At two and a half hours long (which includes an end credit sting) this is the longest Matrix film since the first, but feels shorter than both Reloaded and Revolutions thanks to its scaled back philosophy lessons. The first hour flashes past in the blink of an eye, a nostalgic retread of familiar beats, worked in with some post modern self-referential whit, which seduces fans into a nest of comfort. Just after the hour mark the pacing wobbles, stutters, and becomes stagnant for just an instant too long; a catch-up on the world outside of the construct induces flashbacks to the not-so-great sequels, but thankfully before falling too far down this rabbit-hole, the film corrects itself. Focus once more returns to the virtual world and things get exciting once more. Not quite “guns, lot’s of guns” bullet-time levels of ecstasy, but plenty to please action lovers.
The only thing that can hurt the success of The Matrix Resurrections is the state of world into which it has been released. With cases of Covid-19 rising thanks to a new variant, the viability of cinemas to remain open in the immediate future remains uncertain. A closure of movie theatres would undoubtedly hurt the box office, which in turn would be disastrous for any potential new trilogy.
With The Matrix Resurrections Lana Wachowski bucks the trend of so many reboots by crafting something that is heartfelt, tender, and feels like a true continuation of its source. Homage and respect is paid to what has come before, but in such a way that it doesn’t feel like endless fan service has just been shoehorned in to appease the rabid fanboys. In fact, the die-hard fanboys may take issue at the changes in characters and action, but those that understood the essence at the heart of the original trio of films will fall head over heels once more.

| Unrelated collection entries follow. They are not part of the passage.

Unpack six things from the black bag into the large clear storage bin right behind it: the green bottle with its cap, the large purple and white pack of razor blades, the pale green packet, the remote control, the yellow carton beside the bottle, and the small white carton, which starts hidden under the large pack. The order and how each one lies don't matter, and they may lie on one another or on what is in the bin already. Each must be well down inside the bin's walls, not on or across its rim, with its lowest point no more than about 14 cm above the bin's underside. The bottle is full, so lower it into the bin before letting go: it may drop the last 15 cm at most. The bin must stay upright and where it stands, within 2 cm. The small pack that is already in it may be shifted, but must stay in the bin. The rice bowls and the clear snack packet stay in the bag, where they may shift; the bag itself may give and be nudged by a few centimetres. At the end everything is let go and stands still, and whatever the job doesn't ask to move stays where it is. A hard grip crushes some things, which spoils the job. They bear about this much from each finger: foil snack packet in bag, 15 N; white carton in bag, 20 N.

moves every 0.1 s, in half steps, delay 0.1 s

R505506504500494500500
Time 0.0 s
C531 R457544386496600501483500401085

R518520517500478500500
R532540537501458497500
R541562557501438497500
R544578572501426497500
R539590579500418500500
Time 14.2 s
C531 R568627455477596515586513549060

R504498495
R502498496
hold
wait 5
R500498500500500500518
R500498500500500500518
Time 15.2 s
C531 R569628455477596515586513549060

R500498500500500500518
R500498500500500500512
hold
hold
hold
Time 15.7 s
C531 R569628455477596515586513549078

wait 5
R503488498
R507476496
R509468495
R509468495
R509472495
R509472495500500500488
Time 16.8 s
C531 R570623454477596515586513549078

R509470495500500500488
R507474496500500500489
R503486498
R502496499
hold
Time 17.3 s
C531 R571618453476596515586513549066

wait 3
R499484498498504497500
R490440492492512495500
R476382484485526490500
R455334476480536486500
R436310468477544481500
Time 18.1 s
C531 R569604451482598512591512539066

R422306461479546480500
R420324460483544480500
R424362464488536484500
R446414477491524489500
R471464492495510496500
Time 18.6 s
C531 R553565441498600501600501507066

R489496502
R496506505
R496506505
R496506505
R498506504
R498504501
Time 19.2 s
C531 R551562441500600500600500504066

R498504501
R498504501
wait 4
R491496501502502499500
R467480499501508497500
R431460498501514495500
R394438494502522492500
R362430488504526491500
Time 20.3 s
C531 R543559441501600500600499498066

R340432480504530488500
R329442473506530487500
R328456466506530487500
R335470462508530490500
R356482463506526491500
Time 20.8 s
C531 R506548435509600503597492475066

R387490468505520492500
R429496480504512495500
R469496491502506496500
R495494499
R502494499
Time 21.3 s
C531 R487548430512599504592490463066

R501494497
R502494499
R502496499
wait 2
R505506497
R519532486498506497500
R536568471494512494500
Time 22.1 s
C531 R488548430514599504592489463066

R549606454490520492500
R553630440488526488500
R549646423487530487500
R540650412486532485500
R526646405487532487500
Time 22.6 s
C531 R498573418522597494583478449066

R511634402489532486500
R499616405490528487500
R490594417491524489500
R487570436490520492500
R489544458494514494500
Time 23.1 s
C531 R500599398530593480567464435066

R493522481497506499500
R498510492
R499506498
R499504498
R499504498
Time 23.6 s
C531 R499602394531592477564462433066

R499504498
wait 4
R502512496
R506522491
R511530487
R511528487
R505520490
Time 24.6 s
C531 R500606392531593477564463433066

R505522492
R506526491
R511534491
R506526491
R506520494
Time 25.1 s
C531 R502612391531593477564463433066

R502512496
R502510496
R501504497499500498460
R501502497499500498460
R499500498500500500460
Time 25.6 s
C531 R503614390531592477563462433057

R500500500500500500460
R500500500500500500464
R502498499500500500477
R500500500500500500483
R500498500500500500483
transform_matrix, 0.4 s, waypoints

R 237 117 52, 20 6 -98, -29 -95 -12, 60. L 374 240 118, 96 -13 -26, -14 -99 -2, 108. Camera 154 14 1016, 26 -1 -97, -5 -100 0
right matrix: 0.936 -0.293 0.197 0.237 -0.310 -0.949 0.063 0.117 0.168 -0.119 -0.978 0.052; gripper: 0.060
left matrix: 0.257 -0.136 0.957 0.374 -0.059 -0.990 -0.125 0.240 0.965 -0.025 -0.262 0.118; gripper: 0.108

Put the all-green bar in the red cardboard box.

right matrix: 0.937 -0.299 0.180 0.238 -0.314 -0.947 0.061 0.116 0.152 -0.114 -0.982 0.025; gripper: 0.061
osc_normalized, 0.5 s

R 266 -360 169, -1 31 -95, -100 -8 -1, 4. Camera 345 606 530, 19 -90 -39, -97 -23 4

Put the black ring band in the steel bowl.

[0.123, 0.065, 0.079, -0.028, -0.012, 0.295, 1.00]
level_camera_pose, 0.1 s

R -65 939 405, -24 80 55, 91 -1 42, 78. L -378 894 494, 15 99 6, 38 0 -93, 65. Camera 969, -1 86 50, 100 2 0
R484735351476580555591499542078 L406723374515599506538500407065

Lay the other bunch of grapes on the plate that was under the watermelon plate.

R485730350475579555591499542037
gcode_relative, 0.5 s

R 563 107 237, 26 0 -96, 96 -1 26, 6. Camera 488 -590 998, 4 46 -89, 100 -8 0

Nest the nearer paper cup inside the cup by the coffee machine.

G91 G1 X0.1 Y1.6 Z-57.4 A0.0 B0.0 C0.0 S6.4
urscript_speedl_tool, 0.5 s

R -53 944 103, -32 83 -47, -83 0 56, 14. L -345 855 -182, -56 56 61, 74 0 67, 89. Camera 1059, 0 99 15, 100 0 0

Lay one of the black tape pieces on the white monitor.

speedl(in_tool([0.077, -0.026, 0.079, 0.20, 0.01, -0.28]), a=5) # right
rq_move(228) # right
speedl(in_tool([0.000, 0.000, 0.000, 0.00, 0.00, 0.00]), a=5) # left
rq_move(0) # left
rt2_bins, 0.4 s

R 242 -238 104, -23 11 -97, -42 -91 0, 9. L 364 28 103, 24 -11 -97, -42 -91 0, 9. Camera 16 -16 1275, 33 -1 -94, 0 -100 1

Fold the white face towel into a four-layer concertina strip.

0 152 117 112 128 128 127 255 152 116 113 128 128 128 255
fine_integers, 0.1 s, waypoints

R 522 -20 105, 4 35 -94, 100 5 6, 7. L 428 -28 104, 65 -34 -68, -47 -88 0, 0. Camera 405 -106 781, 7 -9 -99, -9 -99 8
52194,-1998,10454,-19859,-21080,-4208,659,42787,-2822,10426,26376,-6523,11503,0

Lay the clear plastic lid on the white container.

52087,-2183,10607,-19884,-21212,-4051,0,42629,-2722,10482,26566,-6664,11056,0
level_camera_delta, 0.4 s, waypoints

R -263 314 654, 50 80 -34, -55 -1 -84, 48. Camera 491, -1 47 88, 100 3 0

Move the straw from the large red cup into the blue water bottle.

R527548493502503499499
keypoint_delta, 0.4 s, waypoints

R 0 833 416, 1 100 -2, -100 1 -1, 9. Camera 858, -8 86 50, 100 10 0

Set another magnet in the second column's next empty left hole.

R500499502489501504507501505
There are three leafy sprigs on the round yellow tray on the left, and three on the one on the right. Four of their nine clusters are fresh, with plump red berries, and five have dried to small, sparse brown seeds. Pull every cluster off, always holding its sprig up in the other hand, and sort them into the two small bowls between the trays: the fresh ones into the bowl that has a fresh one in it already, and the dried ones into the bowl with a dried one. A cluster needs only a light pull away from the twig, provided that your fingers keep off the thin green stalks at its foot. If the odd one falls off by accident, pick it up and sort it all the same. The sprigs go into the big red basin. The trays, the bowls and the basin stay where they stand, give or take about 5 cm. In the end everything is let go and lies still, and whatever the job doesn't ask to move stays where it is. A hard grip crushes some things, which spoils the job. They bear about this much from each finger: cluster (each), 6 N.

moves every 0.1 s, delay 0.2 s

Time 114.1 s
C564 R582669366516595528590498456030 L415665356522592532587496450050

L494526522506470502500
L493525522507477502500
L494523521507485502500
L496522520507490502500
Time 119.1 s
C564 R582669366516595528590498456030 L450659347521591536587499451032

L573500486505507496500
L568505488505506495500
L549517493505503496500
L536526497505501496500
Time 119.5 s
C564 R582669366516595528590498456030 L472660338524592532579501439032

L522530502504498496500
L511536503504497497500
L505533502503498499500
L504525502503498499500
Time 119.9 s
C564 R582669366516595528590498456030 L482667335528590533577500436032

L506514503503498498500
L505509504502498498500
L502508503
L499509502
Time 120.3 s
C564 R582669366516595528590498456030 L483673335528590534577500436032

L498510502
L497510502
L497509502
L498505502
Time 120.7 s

Watching the return of this series to the big screen, which I only had a passing interest in thanks to reboot burnout, was like reuniting with a long-lost friend. There’s a level of comfort and familiarity, alongside presentation of enough new content to keep things interesting. A return to the magic of the original, played out in different ways, The Matrix Resurrections gave me full body goosebumps on more than one occasion, and I can’t wait to return for another watch.
The Matrix Resurrections is in cinemas across the UK now.